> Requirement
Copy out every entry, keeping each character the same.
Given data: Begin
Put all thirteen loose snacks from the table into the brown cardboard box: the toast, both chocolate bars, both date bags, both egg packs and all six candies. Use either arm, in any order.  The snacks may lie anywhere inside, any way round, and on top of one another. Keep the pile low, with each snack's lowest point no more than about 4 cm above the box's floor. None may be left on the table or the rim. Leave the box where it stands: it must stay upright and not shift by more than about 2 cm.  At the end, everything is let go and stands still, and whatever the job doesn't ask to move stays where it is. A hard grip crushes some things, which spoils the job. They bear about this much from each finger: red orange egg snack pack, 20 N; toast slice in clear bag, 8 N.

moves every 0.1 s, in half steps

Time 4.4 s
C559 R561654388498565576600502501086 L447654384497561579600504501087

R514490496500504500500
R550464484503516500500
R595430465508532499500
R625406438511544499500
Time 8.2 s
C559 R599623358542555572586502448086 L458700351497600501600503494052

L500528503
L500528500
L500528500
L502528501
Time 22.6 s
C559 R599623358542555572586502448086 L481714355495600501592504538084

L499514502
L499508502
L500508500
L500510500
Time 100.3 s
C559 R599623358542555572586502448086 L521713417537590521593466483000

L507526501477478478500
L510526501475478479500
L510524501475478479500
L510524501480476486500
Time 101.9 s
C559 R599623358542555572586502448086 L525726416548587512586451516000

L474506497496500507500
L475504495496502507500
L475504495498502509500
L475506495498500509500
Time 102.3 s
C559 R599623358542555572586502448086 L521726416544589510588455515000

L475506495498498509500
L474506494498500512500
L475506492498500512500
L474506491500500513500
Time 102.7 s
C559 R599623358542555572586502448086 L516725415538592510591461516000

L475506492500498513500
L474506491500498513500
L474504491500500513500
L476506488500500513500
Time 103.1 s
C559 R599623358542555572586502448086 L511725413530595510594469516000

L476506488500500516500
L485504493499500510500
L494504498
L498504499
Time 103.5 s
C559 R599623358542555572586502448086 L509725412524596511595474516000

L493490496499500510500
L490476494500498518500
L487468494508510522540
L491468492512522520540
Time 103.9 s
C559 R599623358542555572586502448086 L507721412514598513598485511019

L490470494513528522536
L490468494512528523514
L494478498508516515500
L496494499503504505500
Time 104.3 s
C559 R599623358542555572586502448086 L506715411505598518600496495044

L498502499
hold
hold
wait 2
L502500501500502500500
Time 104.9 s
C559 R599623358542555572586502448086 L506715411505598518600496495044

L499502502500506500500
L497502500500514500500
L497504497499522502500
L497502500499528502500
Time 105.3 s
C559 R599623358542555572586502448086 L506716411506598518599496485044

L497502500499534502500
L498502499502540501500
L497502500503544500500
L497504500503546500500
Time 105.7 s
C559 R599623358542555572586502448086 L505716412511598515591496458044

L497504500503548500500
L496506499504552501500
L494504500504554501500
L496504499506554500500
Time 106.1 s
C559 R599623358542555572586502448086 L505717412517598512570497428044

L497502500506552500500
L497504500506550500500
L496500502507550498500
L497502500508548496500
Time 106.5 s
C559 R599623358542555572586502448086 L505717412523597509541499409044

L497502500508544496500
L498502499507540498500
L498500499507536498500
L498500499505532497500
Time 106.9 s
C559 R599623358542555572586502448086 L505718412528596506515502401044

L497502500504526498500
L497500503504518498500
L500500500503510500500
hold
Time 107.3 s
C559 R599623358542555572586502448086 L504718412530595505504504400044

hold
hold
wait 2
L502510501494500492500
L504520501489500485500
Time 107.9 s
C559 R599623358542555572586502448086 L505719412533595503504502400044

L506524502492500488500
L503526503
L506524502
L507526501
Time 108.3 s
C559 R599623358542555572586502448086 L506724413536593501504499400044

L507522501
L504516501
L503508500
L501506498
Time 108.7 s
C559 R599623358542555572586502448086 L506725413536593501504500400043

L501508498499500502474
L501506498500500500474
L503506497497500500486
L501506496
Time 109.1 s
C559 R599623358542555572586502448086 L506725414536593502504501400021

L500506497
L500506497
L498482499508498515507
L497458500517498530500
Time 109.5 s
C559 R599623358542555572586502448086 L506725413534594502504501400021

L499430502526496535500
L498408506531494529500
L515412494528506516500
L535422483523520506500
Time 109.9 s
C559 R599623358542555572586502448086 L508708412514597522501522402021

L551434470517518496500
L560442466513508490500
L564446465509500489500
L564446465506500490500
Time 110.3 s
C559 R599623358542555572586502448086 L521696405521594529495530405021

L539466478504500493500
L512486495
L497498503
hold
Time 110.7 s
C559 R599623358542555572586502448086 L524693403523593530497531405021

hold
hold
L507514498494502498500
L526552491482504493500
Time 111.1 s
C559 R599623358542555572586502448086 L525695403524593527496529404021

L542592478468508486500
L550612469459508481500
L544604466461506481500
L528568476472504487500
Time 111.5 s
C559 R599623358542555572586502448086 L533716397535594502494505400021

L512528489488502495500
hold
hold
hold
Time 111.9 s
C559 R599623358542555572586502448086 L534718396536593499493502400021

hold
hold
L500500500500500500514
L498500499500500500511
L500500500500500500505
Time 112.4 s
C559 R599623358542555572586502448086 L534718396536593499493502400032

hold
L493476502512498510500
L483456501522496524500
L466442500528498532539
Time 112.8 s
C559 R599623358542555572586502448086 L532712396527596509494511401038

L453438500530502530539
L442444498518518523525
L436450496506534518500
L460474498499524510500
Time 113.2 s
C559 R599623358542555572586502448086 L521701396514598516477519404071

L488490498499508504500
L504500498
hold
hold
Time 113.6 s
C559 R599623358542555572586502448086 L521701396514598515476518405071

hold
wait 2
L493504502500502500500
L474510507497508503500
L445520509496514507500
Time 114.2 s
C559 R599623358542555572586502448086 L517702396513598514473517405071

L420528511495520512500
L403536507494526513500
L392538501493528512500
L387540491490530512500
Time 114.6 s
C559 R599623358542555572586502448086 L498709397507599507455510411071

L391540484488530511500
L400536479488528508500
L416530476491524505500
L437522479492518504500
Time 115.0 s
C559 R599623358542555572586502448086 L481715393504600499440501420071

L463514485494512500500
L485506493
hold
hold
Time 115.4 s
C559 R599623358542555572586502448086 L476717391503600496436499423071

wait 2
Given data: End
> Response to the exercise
Put all thirteen loose snacks from the table into the brown cardboard box: the toast, both chocolate bars, both date bags, both egg packs and all six candies. Use either arm, in any order.  The snacks may lie anywhere inside, any way round, and on top of one another. Keep the pile low, with each snack's lowest point no more than about 4 cm above the box's floor. None may be left on the table or the rim. Leave the box where it stands: it must stay upright and not shift by more than about 2 cm.  At the end, everything is let go and stands still, and whatever the job doesn't ask to move stays where it is. A hard grip crushes some things, which spoils the job. They bear about this much from each finger: red orange egg snack pack, 20 N; toast slice in clear bag, 8 N.

moves every 0.1 s, in half steps

Time 4.4 s
C559 R561654388498565576600502501086 L447654384497561579600504501087

R514490496500504500500
R550464484503516500500
R595430465508532499500
R625406438511544499500
Time 8.2 s
C559 R599623358542555572586502448086 L458700351497600501600503494052

L500528503
L500528500
L500528500
L502528501
Time 22.6 s
C559 R599623358542555572586502448086 L481714355495600501592504538084

L499514502
L499508502
L500508500
L500510500
Time 100.3 s
C559 R599623358542555572586502448086 L521713417537590521593466483000

L507526501477478478500
L510526501475478479500
L510524501475478479500
L510524501480476486500
Time 101.9 s
C559 R599623358542555572586502448086 L525726416548587512586451516000

L474506497496500507500
L475504495496502507500
L475504495498502509500
L475506495498500509500
Time 102.3 s
C559 R599623358542555572586502448086 L521726416544589510588455515000

L475506495498498509500
L474506494498500512500
L475506492498500512500
L474506491500500513500
Time 102.7 s
C559 R599623358542555572586502448086 L516725415538592510591461516000

L475506492500498513500
L474506491500498513500
L474504491500500513500
L476506488500500513500
Time 103.1 s
C559 R599623358542555572586502448086 L511725413530595510594469516000

L476506488500500516500
L485504493499500510500
L494504498
L498504499
Time 103.5 s
C559 R599623358542555572586502448086 L509725412524596511595474516000

L493490496499500510500
L490476494500498518500
L487468494508510522540
L491468492512522520540
Time 103.9 s
C559 R599623358542555572586502448086 L507721412514598513598485511019

L490470494513528522536
L490468494512528523514
L494478498508516515500
L496494499503504505500
Time 104.3 s
C559 R599623358542555572586502448086 L506715411505598518600496495044

L498502499
hold
hold
wait 2
L502500501500502500500
Time 104.9 s
C559 R599623358542555572586502448086 L506715411505598518600496495044

L499502502500506500500
L497502500500514500500
L497504497499522502500
L497502500499528502500
Time 105.3 s
C559 R599623358542555572586502448086 L506716411506598518599496485044

L497502500499534502500
L498502499502540501500
L497502500503544500500
L497504500503546500500
Time 105.7 s
C559 R599623358542555572586502448086 L505716412511598515591496458044

L497504500503548500500
L496506499504552501500
L494504500504554501500
L496504499506554500500
Time 106.1 s
C559 R599623358542555572586502448086 L505717412517598512570497428044

L497502500506552500500
L497504500506550500500
L496500502507550498500
L497502500508548496500
Time 106.5 s
C559 R599623358542555572586502448086 L505717412523597509541499409044

L497502500508544496500
L498502499507540498500
L498500499507536498500
L498500499505532497500
Time 106.9 s
C559 R599623358542555572586502448086 L505718412528596506515502401044

L497502500504526498500
L497500503504518498500
L500500500503510500500
hold
Time 107.3 s
C559 R599623358542555572586502448086 L504718412530595505504504400044

hold
hold
wait 2
L502510501494500492500
L504520501489500485500
Time 107.9 s
C559 R599623358542555572586502448086 L505719412533595503504502400044

L506524502492500488500
L503526503
L506524502
L507526501
Time 108.3 s
C559 R599623358542555572586502448086 L506724413536593501504499400044

L507522501
L504516501
L503508500
L501506498
Time 108.7 s
C559 R599623358542555572586502448086 L506725413536593501504500400043

L501508498499500502474
L501506498500500500474
L503506497497500500486
L501506496
Time 109.1 s
C559 R599623358542555572586502448086 L506725414536593502504501400021

L500506497
L500506497
L498482499508498515507
L497458500517498530500
Time 109.5 s
C559 R599623358542555572586502448086 L506725413534594502504501400021

L499430502526496535500
L498408506531494529500
L515412494528506516500
L535422483523520506500
Time 109.9 s
C559 R599623358542555572586502448086 L508708412514597522501522402021

L551434470517518496500
L560442466513508490500
L564446465509500489500
L564446465506500490500
Time 110.3 s
C559 R599623358542555572586502448086 L521696405521594529495530405021

L539466478504500493500
L512486495
L497498503
hold
Time 110.7 s
C559 R599623358542555572586502448086 L524693403523593530497531405021

hold
hold
L507514498494502498500
L526552491482504493500
Time 111.1 s
C559 R599623358542555572586502448086 L525695403524593527496529404021

L542592478468508486500
L550612469459508481500
L544604466461506481500
L528568476472504487500
Time 111.5 s
C559 R599623358542555572586502448086 L533716397535594502494505400021

L512528489488502495500
hold
hold
hold
Time 111.9 s
C559 R599623358542555572586502448086 L534718396536593499493502400021

hold
hold
L500500500500500500514
L498500499500500500511
L500500500500500500505
Time 112.4 s
C559 R599623358542555572586502448086 L534718396536593499493502400032

hold
L493476502512498510500
L483456501522496524500
L466442500528498532539
Time 112.8 s
C559 R599623358542555572586502448086 L532712396527596509494511401038

L453438500530502530539
L442444498518518523525
L436450496506534518500
L460474498499524510500
Time 113.2 s
C559 R599623358542555572586502448086 L521701396514598516477519404071

L488490498499508504500
L504500498
hold
hold
Time 113.6 s
C559 R599623358542555572586502448086 L521701396514598515476518405071

hold
wait 2
L493504502500502500500
L474510507497508503500
L445520509496514507500
Time 114.2 s
C559 R599623358542555572586502448086 L517702396513598514473517405071

L420528511495520512500
L403536507494526513500
L392538501493528512500
L387540491490530512500
Time 114.6 s
C559 R599623358542555572586502448086 L498709397507599507455510411071

L391540484488530511500
L400536479488528508500
L416530476491524505500
L437522479492518504500
Time 115.0 s
C559 R599623358542555572586502448086 L481715393504600499440501420071

L463514485494512500500
L485506493
hold
hold
Time 115.4 s
C559 R599623358542555572586502448086 L476717391503600496436499423071

wait 2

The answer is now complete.